Japan is pushing ahead with a new five-year, $180 million project to build a bio-repository of blood and tissue samples from 300,000 citizens suffering from cancers, diabetes, rheumatoid arthritis and other common diseases. Led by high-throughput genotyping pioneer Yusuke Nakamura at the University of Tokyo's Institute for Medical Science (IMS), the Biobank Japan project will also investigate the pharmacogenetics of common diseases.

Samples and patient data for the project will be collected by a network of collaborating organizations and by several large private medical schools, including Nihon University, Juntendo University and the Tokushukai group. Genotyping will be undertaken by the SNP Research Center at the Institute for Physical and Chemical Research in Yokohama.

Critics say the project was launched without sufficient debate on its scientific value. The fact that none of the large public universities—with the exception of the IMS—is participating in the project has also raised eyebrows, but Nakamura argues that public university hospitals are ill-equipped to collect large numbers of samples. Private hospitals are also moving much more aggressively toward the standardization of therapeutic approaches, he says.

Although research on disease-related single-nucleotide polymorphisms has been well supported through the government's 'Millennium Project' (Nat. Med. 5, 1095; 1999), access to human specimens remains a major issue for Japanese researchers.

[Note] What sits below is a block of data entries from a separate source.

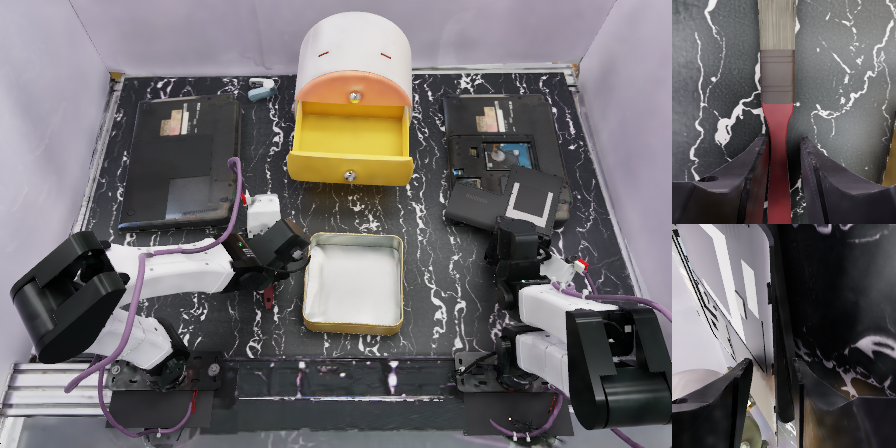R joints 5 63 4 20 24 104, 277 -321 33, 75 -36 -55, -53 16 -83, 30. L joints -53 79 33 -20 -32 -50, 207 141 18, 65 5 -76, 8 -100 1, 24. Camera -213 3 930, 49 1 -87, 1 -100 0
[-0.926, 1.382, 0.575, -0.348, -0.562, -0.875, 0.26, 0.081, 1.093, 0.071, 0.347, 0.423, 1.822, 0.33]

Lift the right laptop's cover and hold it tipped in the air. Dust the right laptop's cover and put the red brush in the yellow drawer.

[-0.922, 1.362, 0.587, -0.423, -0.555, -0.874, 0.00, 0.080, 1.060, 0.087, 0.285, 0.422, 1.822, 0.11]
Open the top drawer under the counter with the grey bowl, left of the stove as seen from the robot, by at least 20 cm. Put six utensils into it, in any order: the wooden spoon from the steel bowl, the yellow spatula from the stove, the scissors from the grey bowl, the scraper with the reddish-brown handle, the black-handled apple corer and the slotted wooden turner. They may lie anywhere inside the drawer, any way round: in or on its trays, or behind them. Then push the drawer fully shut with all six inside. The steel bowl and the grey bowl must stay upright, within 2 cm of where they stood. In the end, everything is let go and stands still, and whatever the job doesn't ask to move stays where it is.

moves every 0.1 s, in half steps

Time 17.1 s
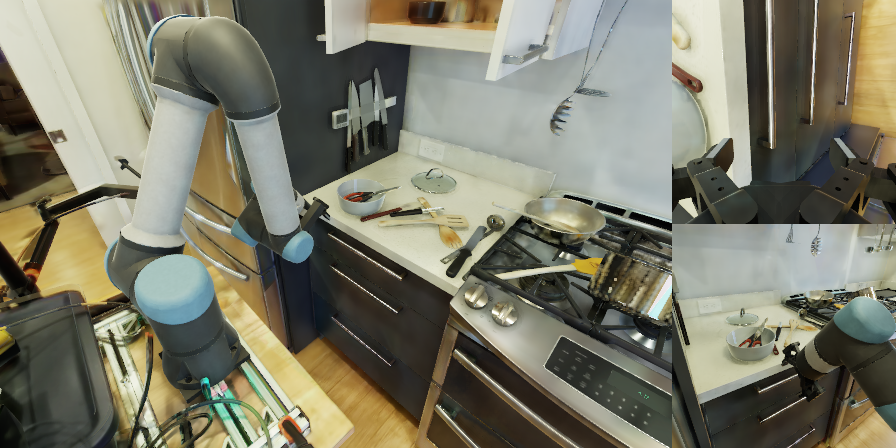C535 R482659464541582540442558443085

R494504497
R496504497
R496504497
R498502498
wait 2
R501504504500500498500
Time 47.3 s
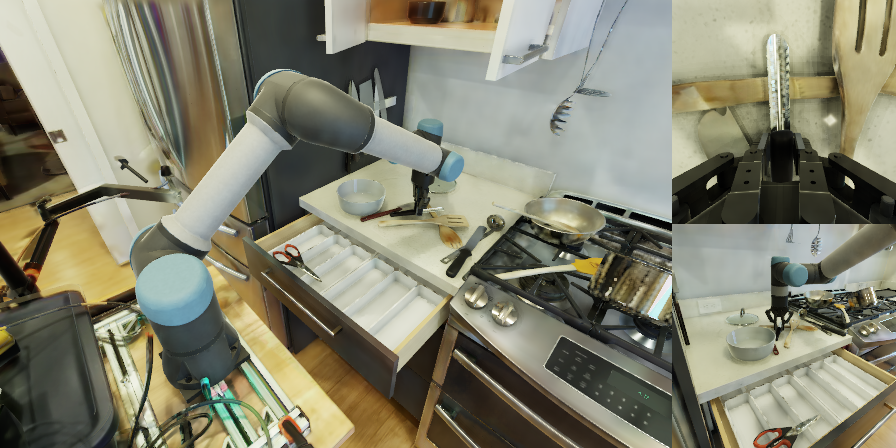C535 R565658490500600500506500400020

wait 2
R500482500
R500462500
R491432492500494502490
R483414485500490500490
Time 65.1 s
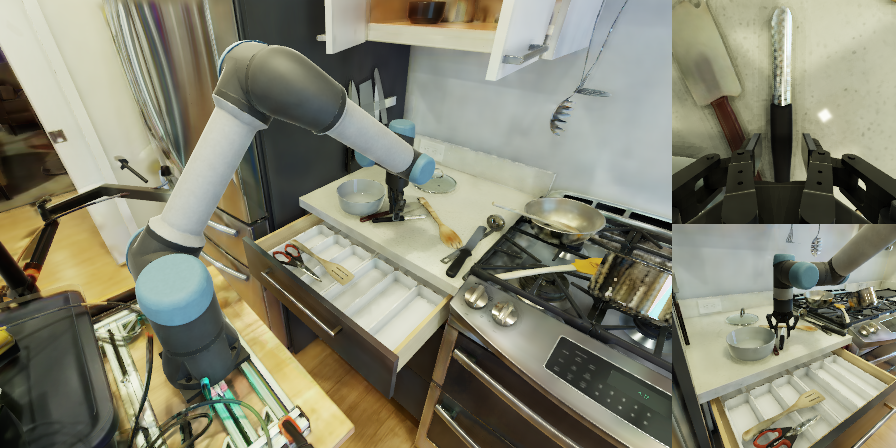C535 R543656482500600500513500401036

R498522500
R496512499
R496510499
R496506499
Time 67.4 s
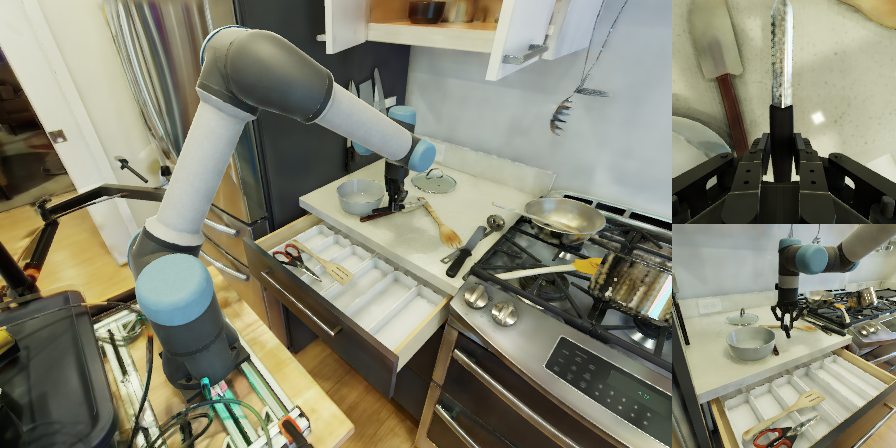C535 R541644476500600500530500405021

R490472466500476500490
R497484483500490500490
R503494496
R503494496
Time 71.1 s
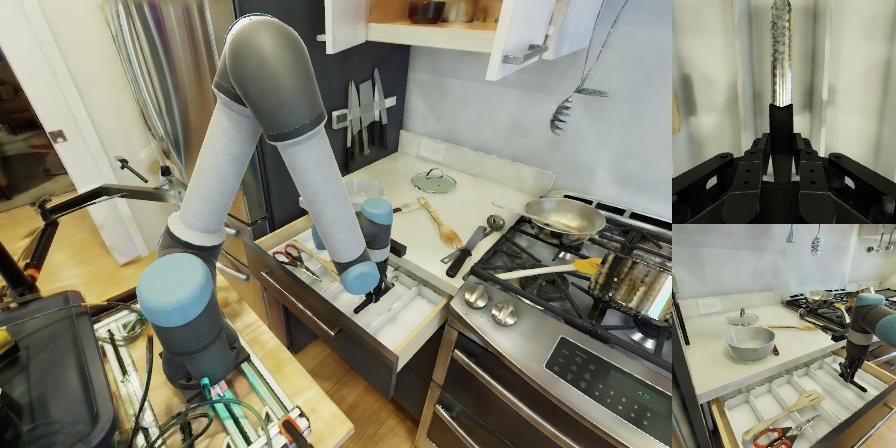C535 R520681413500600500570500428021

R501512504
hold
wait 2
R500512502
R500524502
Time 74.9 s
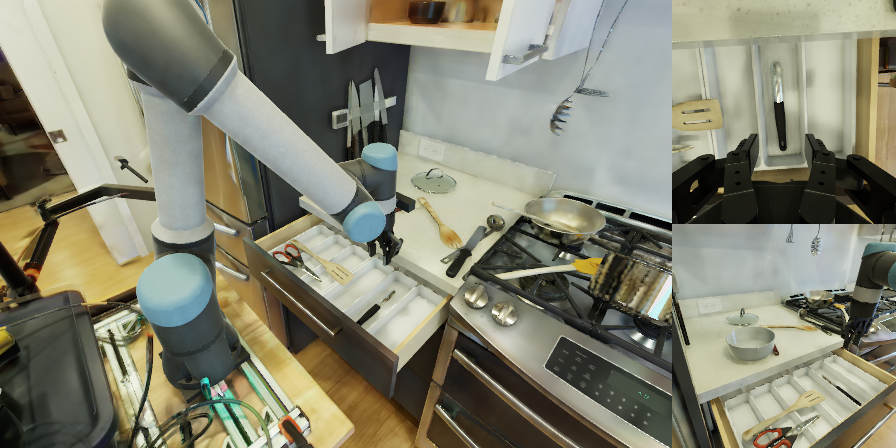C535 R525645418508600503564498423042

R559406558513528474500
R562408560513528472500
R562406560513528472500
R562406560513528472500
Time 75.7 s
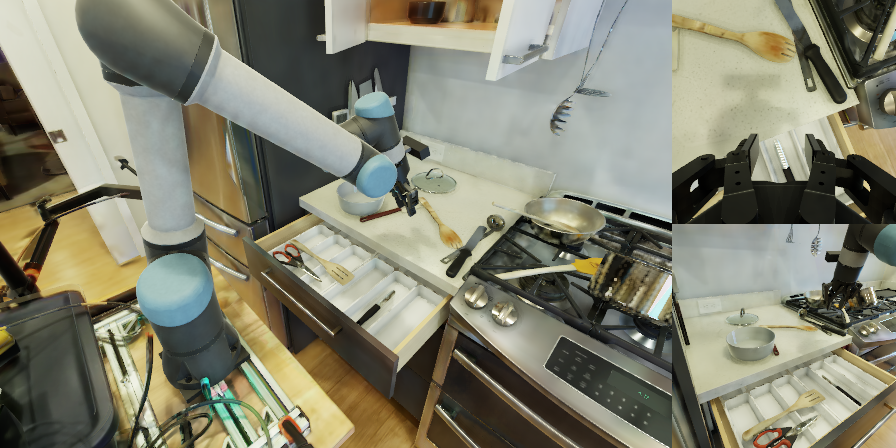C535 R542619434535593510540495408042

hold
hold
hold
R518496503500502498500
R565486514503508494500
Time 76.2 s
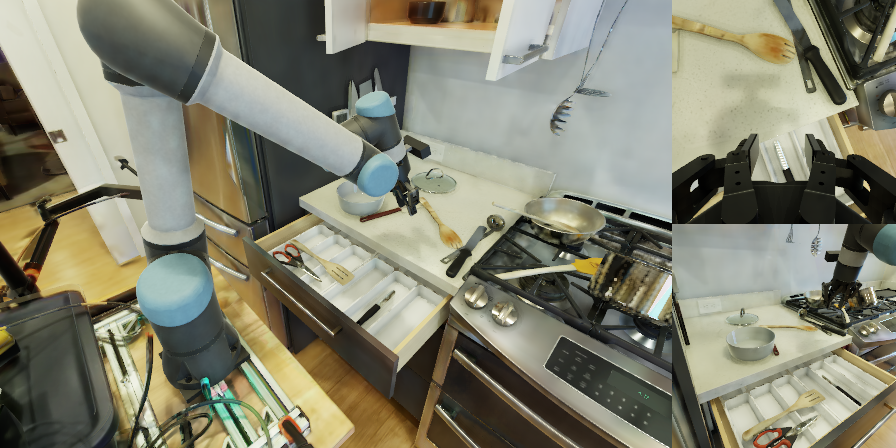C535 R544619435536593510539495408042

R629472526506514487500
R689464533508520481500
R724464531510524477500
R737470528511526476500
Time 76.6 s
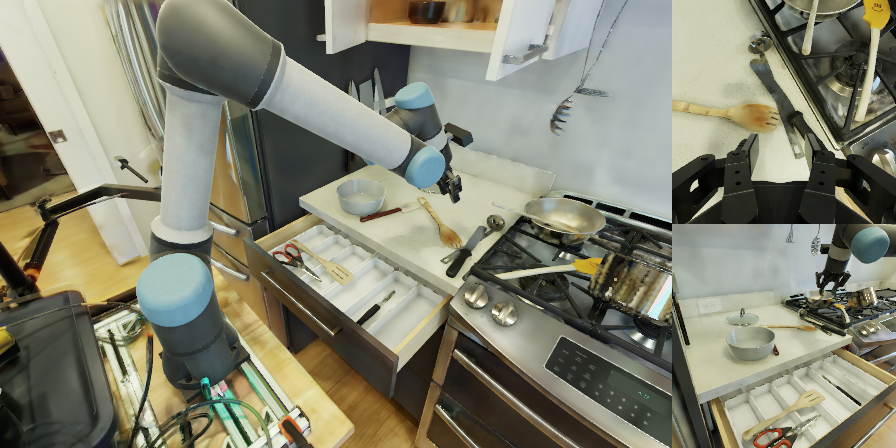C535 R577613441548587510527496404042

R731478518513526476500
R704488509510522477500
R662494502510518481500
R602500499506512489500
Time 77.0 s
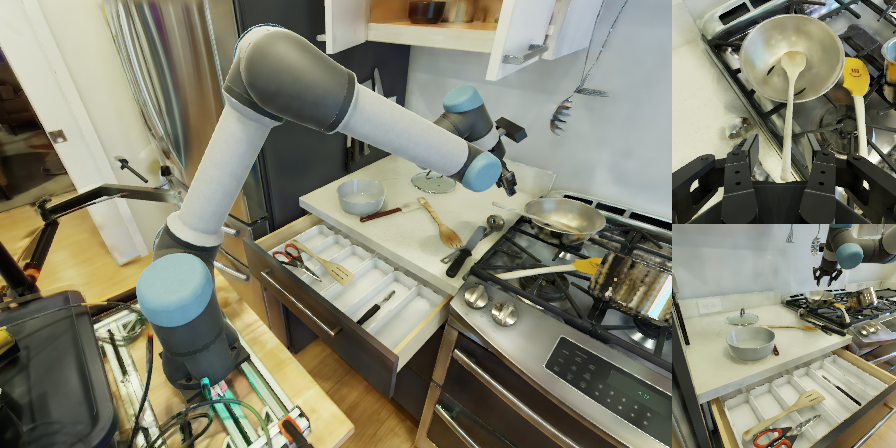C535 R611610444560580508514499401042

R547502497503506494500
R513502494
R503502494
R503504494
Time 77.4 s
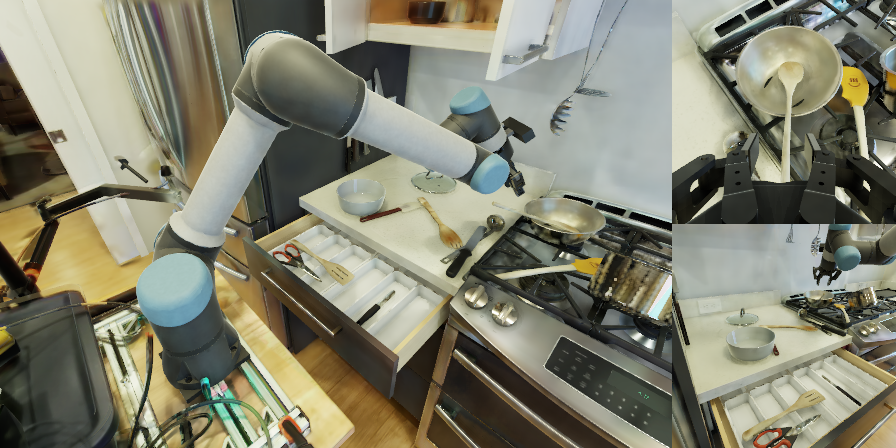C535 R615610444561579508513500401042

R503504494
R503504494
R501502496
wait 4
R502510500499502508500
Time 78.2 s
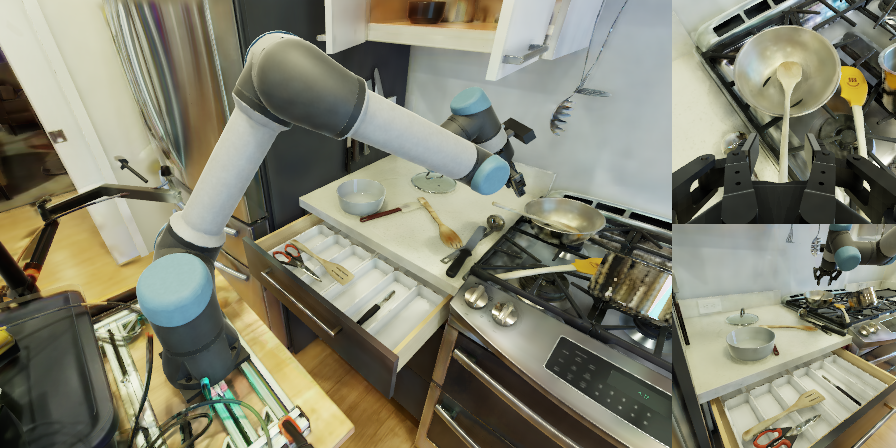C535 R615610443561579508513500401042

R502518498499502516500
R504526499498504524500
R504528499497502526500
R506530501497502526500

As part of the new venture, a facility to store the collected specimens will be built at the IMS. For security reasons, however, medical and genetic data will be stored elsewhere, and will only be available to researchers in statistical form.

In retrospect, says Nakamura, the issue of sample collection should have been addressed early on in the Millennium Project. But a lack of coordination among ministries at the time would have made an endeavor like Biobank Japan impossible, he says.

Once the project is complete, scientists in academia and public-sector research institutes will have access to the samples. But the Japanese education ministry, which is financing the project, has yet to decide whether private companies will be granted access. In its present form, say industry insiders, the project does not sufficiently address industry's interests.

According to Shohei Yonemoto, a science policy analyst and director of the Center for Life Science and Society, a private think-tank near Tokyo, many of the legal and ethical issues surrounding the project have yet to be resolved. For example, Japan lacks legislation to protect patients in clinical studies, and there are no clear rules on the use of human materials for research. A new bill to protect personal information, the first of its kind in Japan, also explicitly exempts data used in scientific research.

Officials at Japan's Ministry of International Trade and Industry have now set up an expert group to help the ministry draft legislation for data protection in scientific research, but it is unclear when the new rules will be available.